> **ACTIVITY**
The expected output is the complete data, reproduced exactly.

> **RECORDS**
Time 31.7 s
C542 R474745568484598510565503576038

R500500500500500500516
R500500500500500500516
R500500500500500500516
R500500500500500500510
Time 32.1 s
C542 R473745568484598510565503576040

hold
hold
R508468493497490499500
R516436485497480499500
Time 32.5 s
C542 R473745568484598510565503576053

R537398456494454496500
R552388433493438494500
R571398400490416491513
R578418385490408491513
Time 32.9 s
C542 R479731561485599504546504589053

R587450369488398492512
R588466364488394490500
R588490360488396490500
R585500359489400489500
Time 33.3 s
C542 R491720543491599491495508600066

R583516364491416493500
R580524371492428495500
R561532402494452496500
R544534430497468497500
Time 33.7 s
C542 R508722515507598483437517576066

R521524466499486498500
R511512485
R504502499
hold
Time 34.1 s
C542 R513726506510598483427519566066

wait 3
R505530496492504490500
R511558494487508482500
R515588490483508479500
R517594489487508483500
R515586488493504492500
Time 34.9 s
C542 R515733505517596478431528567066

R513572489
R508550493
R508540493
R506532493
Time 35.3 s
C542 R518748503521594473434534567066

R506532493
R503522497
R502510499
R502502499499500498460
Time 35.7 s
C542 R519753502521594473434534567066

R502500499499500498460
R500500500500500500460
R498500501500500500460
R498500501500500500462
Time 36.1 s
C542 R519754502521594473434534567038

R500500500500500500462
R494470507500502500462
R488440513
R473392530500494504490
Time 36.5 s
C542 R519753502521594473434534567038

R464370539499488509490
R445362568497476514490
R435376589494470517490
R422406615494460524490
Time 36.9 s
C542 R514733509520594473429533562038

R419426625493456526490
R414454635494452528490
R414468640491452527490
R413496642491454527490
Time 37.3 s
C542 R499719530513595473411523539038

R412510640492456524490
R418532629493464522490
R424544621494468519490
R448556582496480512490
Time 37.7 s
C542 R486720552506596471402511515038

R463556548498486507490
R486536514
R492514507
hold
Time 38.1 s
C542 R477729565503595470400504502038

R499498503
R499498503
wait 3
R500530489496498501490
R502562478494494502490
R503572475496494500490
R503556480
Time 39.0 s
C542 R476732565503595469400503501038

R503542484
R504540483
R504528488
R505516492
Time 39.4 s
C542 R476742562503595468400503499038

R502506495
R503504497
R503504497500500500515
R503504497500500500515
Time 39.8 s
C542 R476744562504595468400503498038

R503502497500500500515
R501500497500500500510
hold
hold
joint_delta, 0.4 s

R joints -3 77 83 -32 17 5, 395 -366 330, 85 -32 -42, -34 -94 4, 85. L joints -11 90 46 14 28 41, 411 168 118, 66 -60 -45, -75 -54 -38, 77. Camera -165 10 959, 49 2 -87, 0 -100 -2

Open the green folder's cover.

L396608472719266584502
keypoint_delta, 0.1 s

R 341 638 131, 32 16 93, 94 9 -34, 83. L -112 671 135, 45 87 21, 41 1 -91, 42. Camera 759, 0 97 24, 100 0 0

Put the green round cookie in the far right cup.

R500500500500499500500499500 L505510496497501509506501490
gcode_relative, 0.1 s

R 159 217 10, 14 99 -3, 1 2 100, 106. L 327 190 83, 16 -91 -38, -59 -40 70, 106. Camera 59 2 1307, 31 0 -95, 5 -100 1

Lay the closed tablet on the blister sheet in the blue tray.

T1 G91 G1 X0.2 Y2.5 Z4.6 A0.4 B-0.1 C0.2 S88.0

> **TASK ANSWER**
Time 31.7 s
C542 R474745568484598510565503576038

R500500500500500500516
R500500500500500500516
R500500500500500500516
R500500500500500500510
Time 32.1 s
C542 R473745568484598510565503576040

hold
hold
R508468493497490499500
R516436485497480499500
Time 32.5 s
C542 R473745568484598510565503576053

R537398456494454496500
R552388433493438494500
R571398400490416491513
R578418385490408491513
Time 32.9 s
C542 R479731561485599504546504589053

R587450369488398492512
R588466364488394490500
R588490360488396490500
R585500359489400489500
Time 33.3 s
C542 R491720543491599491495508600066

R583516364491416493500
R580524371492428495500
R561532402494452496500
R544534430497468497500
Time 33.7 s
C542 R508722515507598483437517576066

R521524466499486498500
R511512485
R504502499
hold
Time 34.1 s
C542 R513726506510598483427519566066

wait 3
R505530496492504490500
R511558494487508482500
R515588490483508479500
R517594489487508483500
R515586488493504492500
Time 34.9 s
C542 R515733505517596478431528567066

R513572489
R508550493
R508540493
R506532493
Time 35.3 s
C542 R518748503521594473434534567066

R506532493
R503522497
R502510499
R502502499499500498460
Time 35.7 s
C542 R519753502521594473434534567066

R502500499499500498460
R500500500500500500460
R498500501500500500460
R498500501500500500462
Time 36.1 s
C542 R519754502521594473434534567038

R500500500500500500462
R494470507500502500462
R488440513
R473392530500494504490
Time 36.5 s
C542 R519753502521594473434534567038

R464370539499488509490
R445362568497476514490
R435376589494470517490
R422406615494460524490
Time 36.9 s
C542 R514733509520594473429533562038

R419426625493456526490
R414454635494452528490
R414468640491452527490
R413496642491454527490
Time 37.3 s
C542 R499719530513595473411523539038

R412510640492456524490
R418532629493464522490
R424544621494468519490
R448556582496480512490
Time 37.7 s
C542 R486720552506596471402511515038

R463556548498486507490
R486536514
R492514507
hold
Time 38.1 s
C542 R477729565503595470400504502038

R499498503
R499498503
wait 3
R500530489496498501490
R502562478494494502490
R503572475496494500490
R503556480
Time 39.0 s
C542 R476732565503595469400503501038

R503542484
R504540483
R504528488
R505516492
Time 39.4 s
C542 R476742562503595468400503499038

R502506495
R503504497
R503504497500500500515
R503504497500500500515
Time 39.8 s
C542 R476744562504595468400503498038

R503502497500500500515
R501500497500500500510
hold
hold
joint_delta, 0.4 s

R joints -3 77 83 -32 17 5, 395 -366 330, 85 -32 -42, -34 -94 4, 85. L joints -11 90 46 14 28 41, 411 168 118, 66 -60 -45, -75 -54 -38, 77. Camera -165 10 959, 49 2 -87, 0 -100 -2

Open the green folder's cover.

L396608472719266584502
keypoint_delta, 0.1 s

R 341 638 131, 32 16 93, 94 9 -34, 83. L -112 671 135, 45 87 21, 41 1 -91, 42. Camera 759, 0 97 24, 100 0 0

Put the green round cookie in the far right cup.

R500500500500499500500499500 L505510496497501509506501490
gcode_relative, 0.1 s

R 159 217 10, 14 99 -3, 1 2 100, 106. L 327 190 83, 16 -91 -38, -59 -40 70, 106. Camera 59 2 1307, 31 0 -95, 5 -100 1

Lay the closed tablet on the blister sheet in the blue tray.

T1 G91 G1 X0.2 Y2.5 Z4.6 A0.4 B-0.1 C0.2 S88.0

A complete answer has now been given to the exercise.